Meloni e l’impegno per i giovani
C’è oggi un terreno fertile per assicurare una crescita dell’occupazione che, come ricorda il premier Giorgia Meloni può essere fatta solo promuovendo politiche attive e nuovi assunti. Ieri il presidente del Consiglio ha rilanciato la sfida. “Record storico di occupati: il valore più alto da gennaio 2004”, scrive su Twitter Giorgia Meloni, “Ora al lavoro per migliorare i dati sull’occupazione giovanile, incentivando misure come la decontribuzione per gli under 36 fatta in legge di bilancio. Avanti così”.

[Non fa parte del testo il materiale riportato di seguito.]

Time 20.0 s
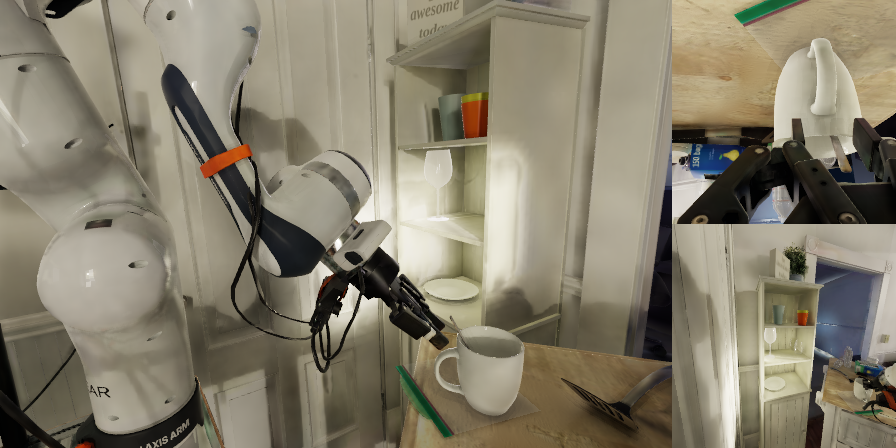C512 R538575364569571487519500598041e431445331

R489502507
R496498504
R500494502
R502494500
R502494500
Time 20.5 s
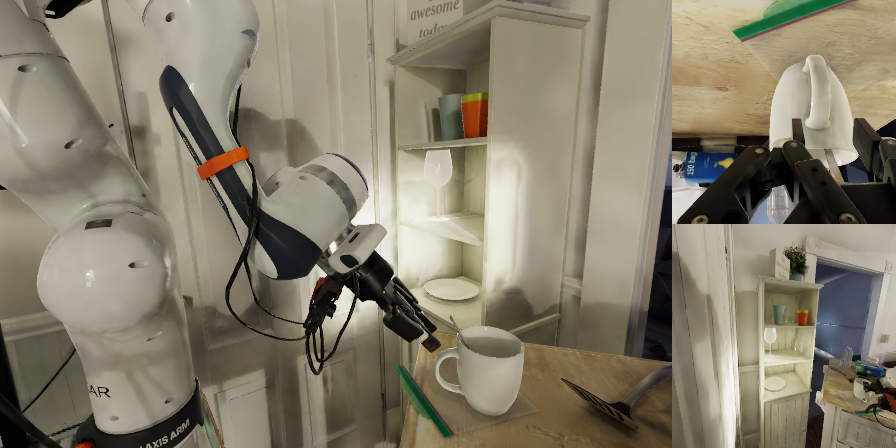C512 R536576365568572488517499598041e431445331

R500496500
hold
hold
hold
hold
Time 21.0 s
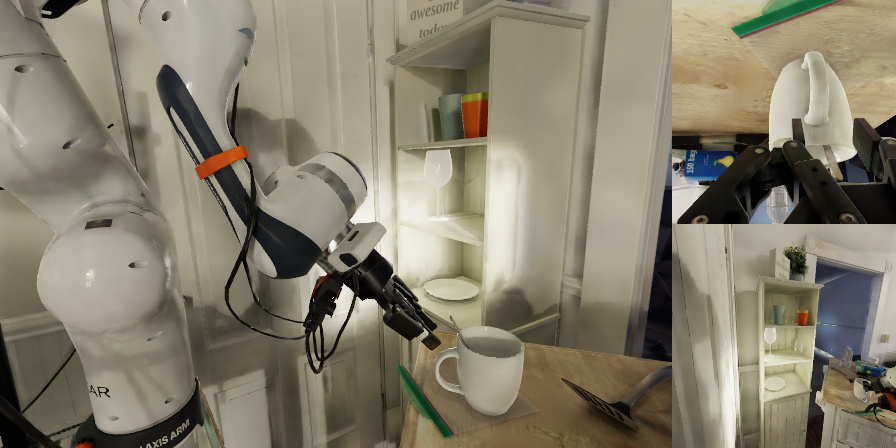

Incentivi ma solo a chi assume
Ci soffermiamo sul tema lavoro per più di una ragione. La prima che incentivi e sgravi dati alle imprese solo per chi lavora non è una soluzione per allargare la platea degli occupati. Per fare un vero salto in avanti, è necessario inserire nel tessuto produttivo chi può contribuire allo sforzo di crescita del Paese e questo lo si fa con il lavoro. È urgente creare condizioni per assumere perché sono necessari mansioni tradizionali e nuove professionalità. Con l’assunzione però vanno garantite buste paga remunerative che siano davvero soddisfacenti. Questo oggi non accade. Le imprese non assumono perché gravate da troppe tasse e a fine mese per i lavoratori i salari sono bassi. Un motivo di forte disimpegno per milioni di giovani, che oggi si sentono fuori il sistema produttivo, disorientati e senza garanzie economiche. In altri versi non vedono il futuro.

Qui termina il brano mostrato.